Em 1994, Nelson Mandela, velho militante negro, foi eleito presidente da República, sendo formado um ministério de conciliação nacional. Desistindo de concorrer à reeleição, Mandela foi sucedido, em 1999, por Thabo Mbeki, também do CNA.

² “De qualquer forma os negros puderam votar e, principalmente, locomover-se livremente pelo país, geralmente em busca de empregos e melhores condições de vida. Por esta razão surgiram enormes favelas junto às grandes cidades, mostrando uma pobreza que estava oculta em regiões afastadas onde as “comunidades tribais” eram obrigadas a permanecer. Mas houve melhorias, apesar do alto índice de desemprego, pois o acesso à saúde, à educação, à eletricidade e, gradativamente, à moradia está sendo conquistado. Contudo, inegavelmente, há frustração pela falta de emprego, desigualdade social (agora há termo de comparação) e o resultado é o aumento da criminalidade, especialmente juvenil.

O país também recebe muitos imigrantes das regiões mais pobres da África, o que complica a situação e cria “bodes expiatórios” para os descontentes e forças políticas que buscam a instabilidade. Há um processo de Black empowerment, um programa governamental destinado a aumentar a presença dos negros nos negócios e na administração. Mas o que isto gerou até agora foi a formação de uma pequena elite negra, claramente cooptada pelo modo de vida dos antigos senhores, como o rico cinema sul-africano tem mostrado.

Embora a situação interna sul-africana seja complicada, especialmente quanto aos problemas sociais que afetam a maioria negra, começa a esboçar-se uma área de integração na África Austral em torno da “nova” África do Sul. O processo de paz traz implícita a integração econômica da região, permitindo virtualmente uma maior estabilidade social e diplomática, bem como uma inserção internacional menos onerosa desta área no movimento de globalização econômica em curso.” VISENTINI, Paulo Fagundes [et al]. História da África e dos Africanos.

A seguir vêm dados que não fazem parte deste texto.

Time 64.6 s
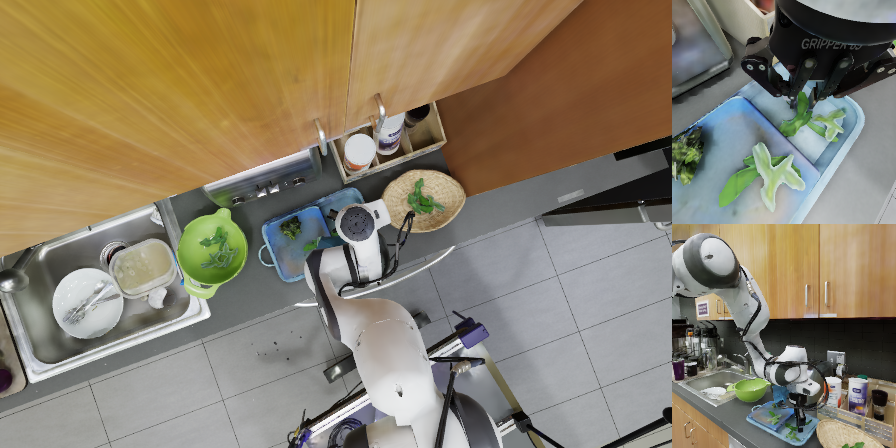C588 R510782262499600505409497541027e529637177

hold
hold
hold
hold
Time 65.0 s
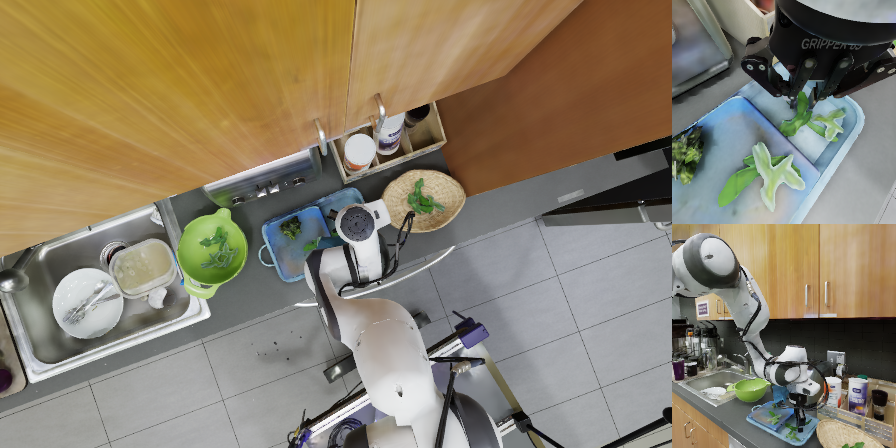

Petrópolis: Vozes, 2013. p. 152-153.


AQUINO, Rubim Santos Leão de [et al]. História das sociedades: das sociedades modernas às sociedades atuais. Rio de Janeiro: Imperial Novo Milênio, 2010. p. 584-585.
BLAINEY, Geoffrey. Uma breve história do século XX. São Paulo: Fundamento Educacional, 2011. p. 188-189.
VISENTINI, Paulo Fagundes [et al]. História da África e dos Africanos. Petrópolis: Vozes, 2013. p. 152-153.